Why Central Banks Need to Step Up on Global Warming
by Adam Tooze – July 20, 2019
In October 2012, the global financial system got its first taste of the effects of climate change when Hurricane Sandy roared through lower Manhattan, shutting down Wall Street. Amid the blackout, the power remained on in the tower containing the headquarters of Goldman Sachs, offering to the world a striking if accidental symbol of a future age of climate inequality.
As the investment bank stood firm, the U.S. government’s outpost on Wall Street, the New York branch of the Federal Reserve, made plans to pull up stakes. In response to the hurricane, the Fed created new backup capacity for market operations farther inland, at the Federal Reserve Bank of Chicago.
Descended from historical port cities, it is not by accident that the world’s leading financial centers—New York City, London, Singapore, Hong Kong, Shanghai—are vulnerable to flooding. But the larger challenge that climate change poses is not so much the physical as the systemic risk. What central bankers—the world’s preeminent economic decision-makers since the 1980s—are beginning to worry about is the potential for climate change to trigger financial crisis.
They have been relatively late to the problem. Mark Carney—formerly of Goldman Sachs and the Canadian central bank, now governor of the Bank of England—can take credit for first raising the issue in financial circles at an after-dinner speech at Lloyd’s of London in September 2015. Two years later in Paris, leading central bankers and regulators founded the Network for Greening the Financial System (NGFS), which aims to throw the weight of key financial institutions behind the goals of the Paris climate agreement. The membership of the NGFS now includes most of the central banks of the G-20, such as the European Central Bank and the People’s Bank of China.
Private financial actors have also joined the green finance bandwagon. At the One Planet Summit in New York City in 2018, 23 leading global banks, eight of the top 10 global asset managers, the world’s leading pension funds and insurers, the two preeminent shareholder advisory service companies, and other major financial firms—which are together responsible for managing almost $100 trillion in assets—committed themselves to the transparency principles of the blue-ribbon Task Force on Climate-related Financial Disclosures, which was launched by Carney in his capacity as head of the Financial Stability Board and is chaired by Michael Bloomberg.
It is telling that the only financial authority not to be involved in these initiatives is the U.S. Federal Reserve, the most powerful central bank in the global financial system.
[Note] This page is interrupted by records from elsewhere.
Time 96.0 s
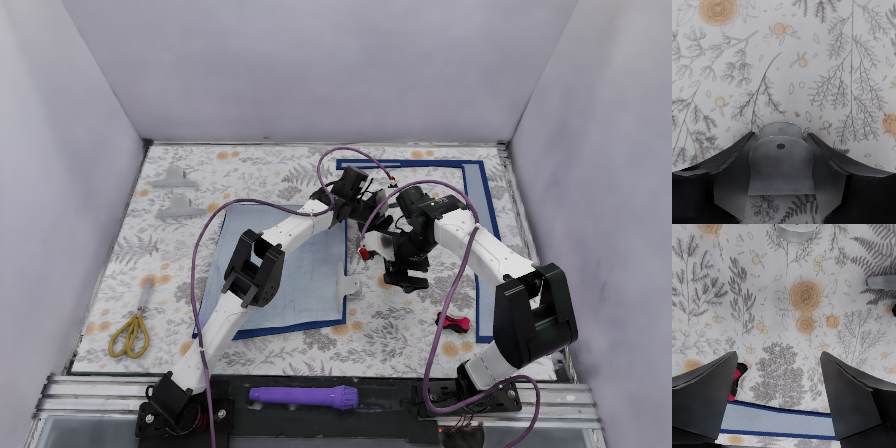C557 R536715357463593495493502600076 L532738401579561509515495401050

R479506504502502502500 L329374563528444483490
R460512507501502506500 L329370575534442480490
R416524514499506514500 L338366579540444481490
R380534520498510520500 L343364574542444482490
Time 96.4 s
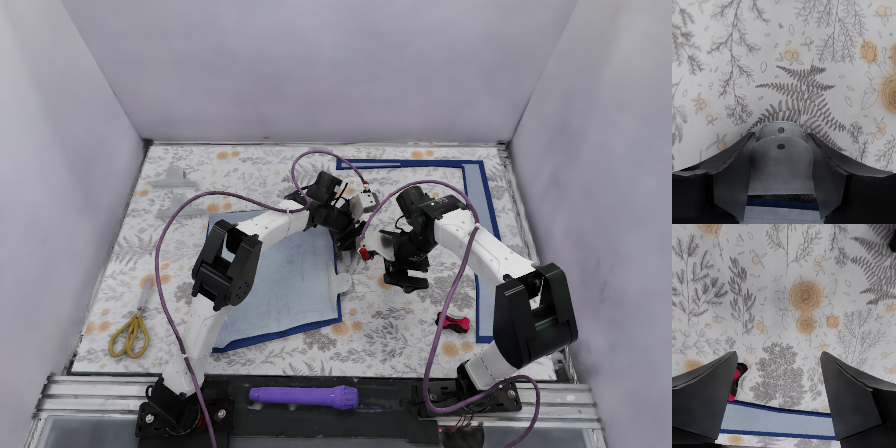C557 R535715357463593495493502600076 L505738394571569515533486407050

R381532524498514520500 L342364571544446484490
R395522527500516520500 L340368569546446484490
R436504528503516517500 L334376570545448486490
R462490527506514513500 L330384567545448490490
But even if it were to come aboard, the most critical question would remain whether the green agenda of the world’s central banks is adequate to the challenge of mitigating the effects of the climate crisis—and perhaps holding it within manageable bounds. The central banks have the powers to be a major part of the climate response. As of yet, their response is defensive, focusing on managing financial risks. The rest of us have no choice but to hope that they move into a more proactive mode in time.